The issue with MI25 could be architectural or OOM at a single device.
What options should best fit my use case? Did I overlook any better deal?


edit: Found this, which contains results for a lot of GPU

I dont know what your long term plans for training are but this is gonna take a long time on hardware without matrix acceleration i.e. tensor cores or WMMA. This guide may help

If the goal is to test a theory, you could go for faster feedback & avoid hardware till your forced too. Renting some a100 80gb cards, like in this project. They fine tuned a model via LoRa in 24hours a total cost of $300 for two models in 7b and 13b.

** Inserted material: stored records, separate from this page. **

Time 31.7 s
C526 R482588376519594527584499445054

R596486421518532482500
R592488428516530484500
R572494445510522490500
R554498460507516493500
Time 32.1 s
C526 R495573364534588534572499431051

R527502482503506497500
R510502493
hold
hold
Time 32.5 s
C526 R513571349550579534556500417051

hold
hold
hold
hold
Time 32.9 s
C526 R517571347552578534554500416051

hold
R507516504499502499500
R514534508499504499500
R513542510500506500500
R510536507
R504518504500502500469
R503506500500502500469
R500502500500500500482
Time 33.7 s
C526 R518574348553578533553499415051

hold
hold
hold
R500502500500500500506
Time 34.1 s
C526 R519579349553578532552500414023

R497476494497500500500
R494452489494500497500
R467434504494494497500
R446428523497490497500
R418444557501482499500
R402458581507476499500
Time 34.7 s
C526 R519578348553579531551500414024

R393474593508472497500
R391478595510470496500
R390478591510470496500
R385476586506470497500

I don’t know if you have looked at the Tesla P100 but it can be had for the same price as the P40.
I got lucky and got my P100 and P40 for 175 each free shipping plus tax.
I just saw 10x P100 for 180$ each plus 5$ shipped and tax but had a make offer too.
The P100 should be faster at ML than the P40. I use mine for folding@home and the P100 walks the dog on all my other video cards, list: Titan X Pascal, 4x M40, 2x K40, GTX1660, 2x GTX 1060, P40 and others not worth naming. lol

This is for people reading in the future, you need qLora or tensor cores for training else enjoy waiting months for a result.

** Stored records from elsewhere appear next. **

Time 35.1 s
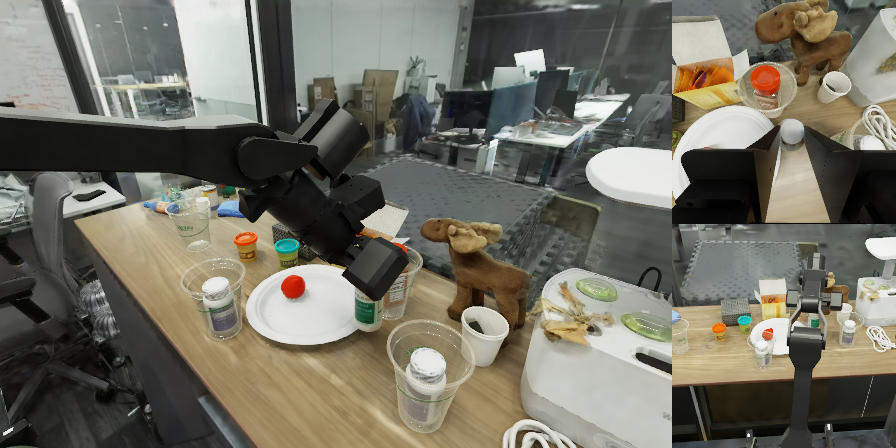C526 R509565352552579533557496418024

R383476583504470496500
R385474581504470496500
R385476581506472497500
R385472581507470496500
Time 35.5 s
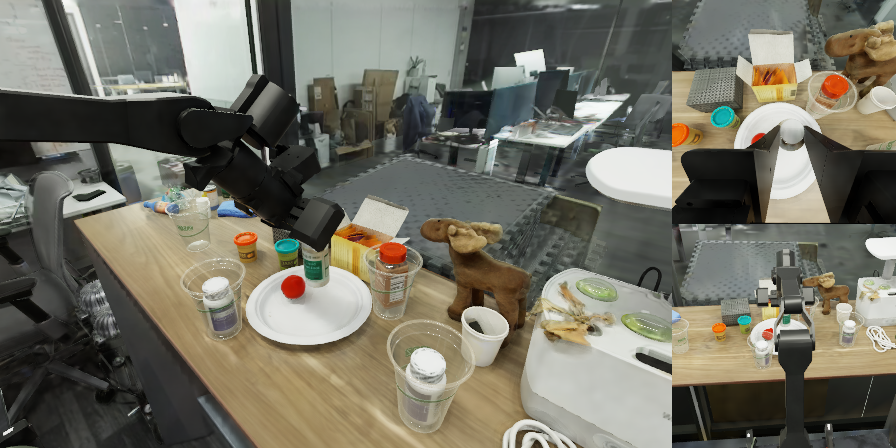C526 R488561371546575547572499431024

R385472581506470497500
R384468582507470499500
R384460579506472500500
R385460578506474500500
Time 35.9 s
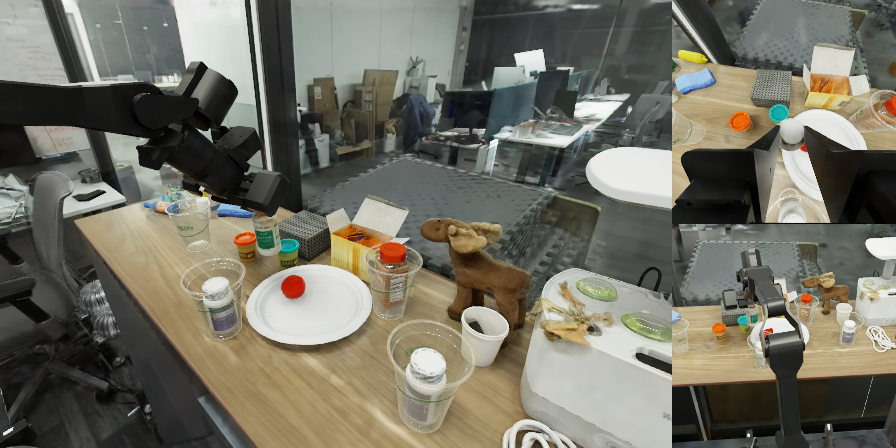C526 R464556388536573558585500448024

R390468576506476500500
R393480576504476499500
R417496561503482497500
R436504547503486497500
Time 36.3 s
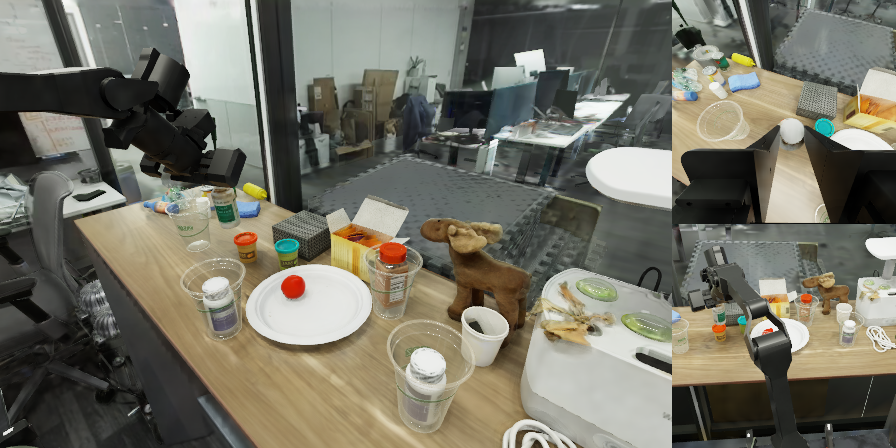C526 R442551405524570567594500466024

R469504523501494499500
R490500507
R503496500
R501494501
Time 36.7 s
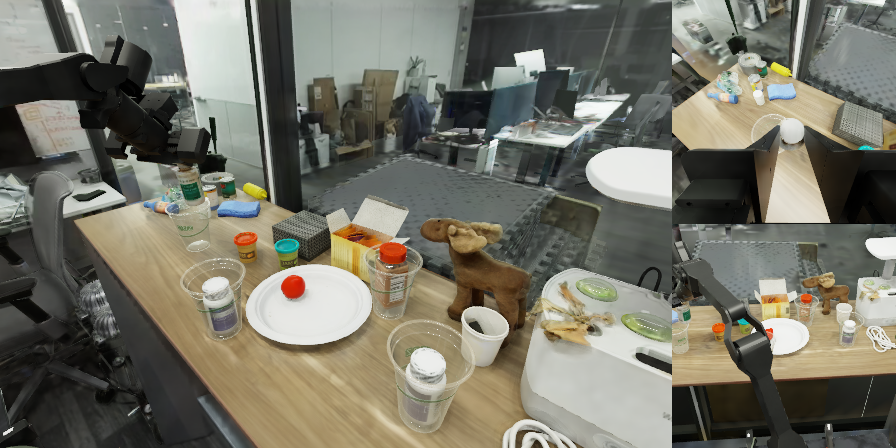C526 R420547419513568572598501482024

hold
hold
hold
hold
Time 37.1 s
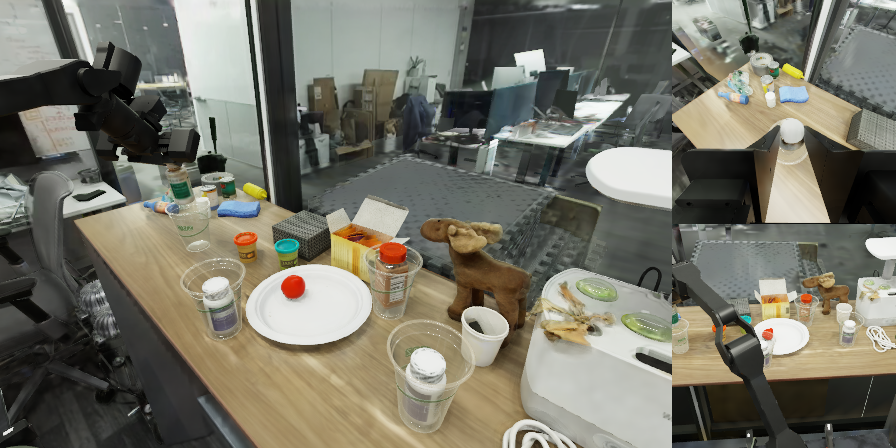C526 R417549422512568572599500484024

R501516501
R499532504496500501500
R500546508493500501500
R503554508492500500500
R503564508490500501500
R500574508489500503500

The model in question needs 350GB GPU of memory just to do infrence with the OPT-175B model. Training also has its own memory overheads that blow this out further.

Thank you for the replies! The purpose of the machines are for our AI club at my university. We are looking to buy the hardware instead of using the cloud as it would be more economic since our members will use those machines for different tasks after the project. Running time isn’t so big issue as long as it is under 20 days.

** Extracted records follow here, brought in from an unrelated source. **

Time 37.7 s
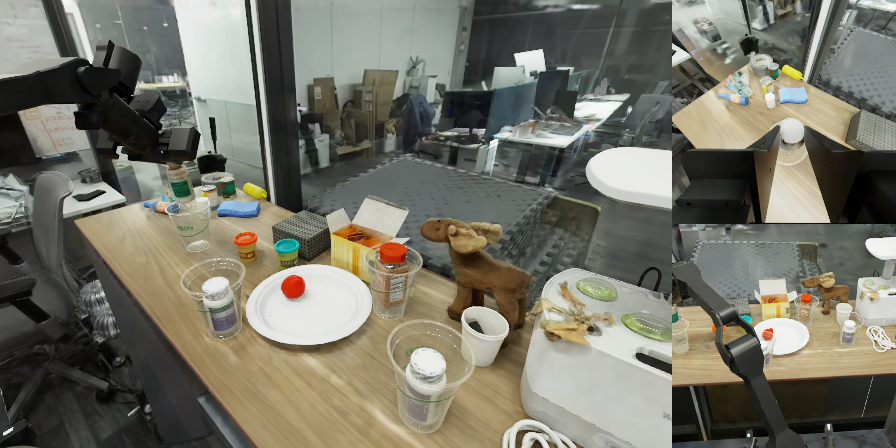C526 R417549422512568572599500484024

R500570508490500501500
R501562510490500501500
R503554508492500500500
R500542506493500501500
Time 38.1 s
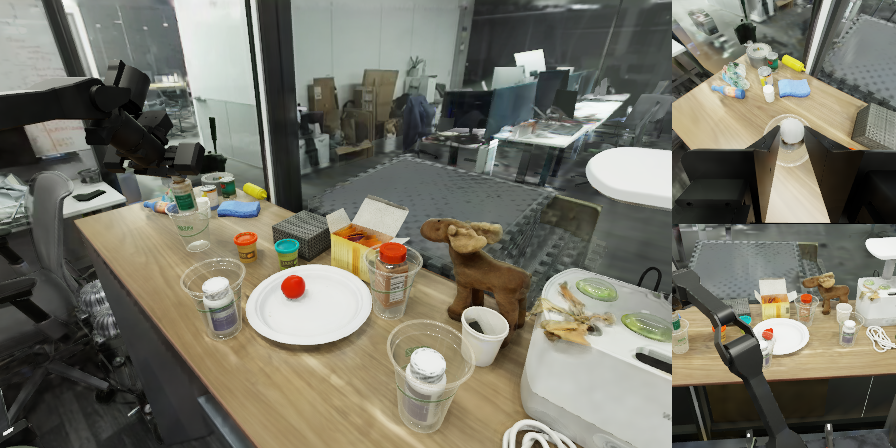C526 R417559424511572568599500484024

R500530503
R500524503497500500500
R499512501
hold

For the P100 suggestion, I think that is a good one. However, I can have 3060 for 220$ each shipping included. In fact I am using x4 of them on my server at home. Speed-wise I have no idea which will win because while the 3060 have tensor cores, the P100 have HBM memory and thus have double the memory bandwidth compare to the 3060. Probably the 3060 would win in this task but for other task I am uncertain. Unfortunately they are 12GB so I would need to buy more of them to be able to run the model.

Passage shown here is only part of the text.